The Power of Peer Education – Tam Baillie at Taking the Lead
16 June 2014
By Catherine Hunter, Podium.me
Taking drugs, smoking, giving into peer pressure and coping with learning difficulties were just some of the issues addressed at the Edinburgh conference ‘Taking the Lead: Peer led approaches for young people.’
Held on June 6th 2014, the conference celebrated the power that young people have in leading, educating and influencing their peers to make positive decisions, and how this power can be channeled by youth workers, policy makers and senior managers.
Peer education is powerful
Keynote speaker Tam Baillie, Scotland’s Commissioner for Children and Young People, has been a manager and practitioner with children and young people for thirty years. His work focuses on improving children and young people’s lives, the basic rights that they should enjoy, and what makes them vulnerable.

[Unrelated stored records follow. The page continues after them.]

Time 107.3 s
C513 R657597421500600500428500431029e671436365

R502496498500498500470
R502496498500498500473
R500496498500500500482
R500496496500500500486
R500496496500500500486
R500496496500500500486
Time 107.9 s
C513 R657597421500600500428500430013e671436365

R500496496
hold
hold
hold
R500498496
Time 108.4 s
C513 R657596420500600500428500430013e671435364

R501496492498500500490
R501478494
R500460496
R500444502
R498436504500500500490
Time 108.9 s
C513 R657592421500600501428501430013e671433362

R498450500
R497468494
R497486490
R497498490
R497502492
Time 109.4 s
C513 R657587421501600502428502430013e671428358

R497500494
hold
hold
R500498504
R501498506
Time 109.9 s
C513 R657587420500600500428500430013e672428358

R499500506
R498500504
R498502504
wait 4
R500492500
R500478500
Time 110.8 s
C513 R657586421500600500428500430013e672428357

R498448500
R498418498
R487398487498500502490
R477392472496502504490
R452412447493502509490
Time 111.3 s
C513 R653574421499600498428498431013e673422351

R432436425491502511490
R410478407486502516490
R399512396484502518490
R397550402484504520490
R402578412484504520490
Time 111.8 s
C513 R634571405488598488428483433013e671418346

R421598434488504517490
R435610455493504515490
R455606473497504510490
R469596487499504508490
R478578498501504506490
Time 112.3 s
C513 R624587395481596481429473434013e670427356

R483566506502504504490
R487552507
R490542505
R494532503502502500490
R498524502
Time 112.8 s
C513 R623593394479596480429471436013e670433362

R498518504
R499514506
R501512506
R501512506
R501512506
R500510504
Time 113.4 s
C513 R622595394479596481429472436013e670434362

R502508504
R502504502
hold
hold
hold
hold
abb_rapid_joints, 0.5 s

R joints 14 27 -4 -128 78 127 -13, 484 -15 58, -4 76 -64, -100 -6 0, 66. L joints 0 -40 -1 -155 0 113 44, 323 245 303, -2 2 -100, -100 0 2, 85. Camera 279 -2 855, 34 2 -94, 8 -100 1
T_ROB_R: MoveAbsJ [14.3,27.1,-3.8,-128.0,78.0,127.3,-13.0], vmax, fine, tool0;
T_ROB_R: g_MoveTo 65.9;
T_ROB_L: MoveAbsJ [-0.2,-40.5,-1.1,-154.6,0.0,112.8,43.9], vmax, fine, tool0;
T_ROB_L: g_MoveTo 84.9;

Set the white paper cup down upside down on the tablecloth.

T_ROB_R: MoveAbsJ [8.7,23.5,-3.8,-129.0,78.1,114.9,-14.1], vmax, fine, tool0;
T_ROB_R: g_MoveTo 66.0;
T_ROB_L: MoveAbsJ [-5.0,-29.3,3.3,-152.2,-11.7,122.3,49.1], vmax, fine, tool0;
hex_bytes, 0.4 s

“The world doesn’t change as the result of events [like this] but it does give people affirmation about the kind of work they’re involved in.
“It stimulates creative development, and this is an area of work that I think is overdue in having some kind of recognition, especially when we consider the challenges that we face in terms of response to different ways of getting support to children and young people.
He added: “Peer education is a really powerful way of doing that.”
Healthy habits
Tam also focused on several key aspects that lead to healthy and beneficial lifestyles for children and young people: Firstly, they should experience loving and secure relationships in their families, allowing them to grow in independence and build the confidence to eventually leave home.
Secondly, behavioural boundaries should determine the limits to what they have access to in the media. Social media, for example, can lead to bullying and poor sleeping patterns.
Finally, eating and leisure habits are also important; Children should have opportunities for these from the start. This should continue throughout childhood and into adolescence.
The organisers of the conference hope that by attending the conference workshops and listening to the many speakers including Tam, delegates will have acquired the affirmation, inspiration and new connections needed to continue and better the excellent work they already do.
In Tam’s words; “Children are not the future; they are the here and now.”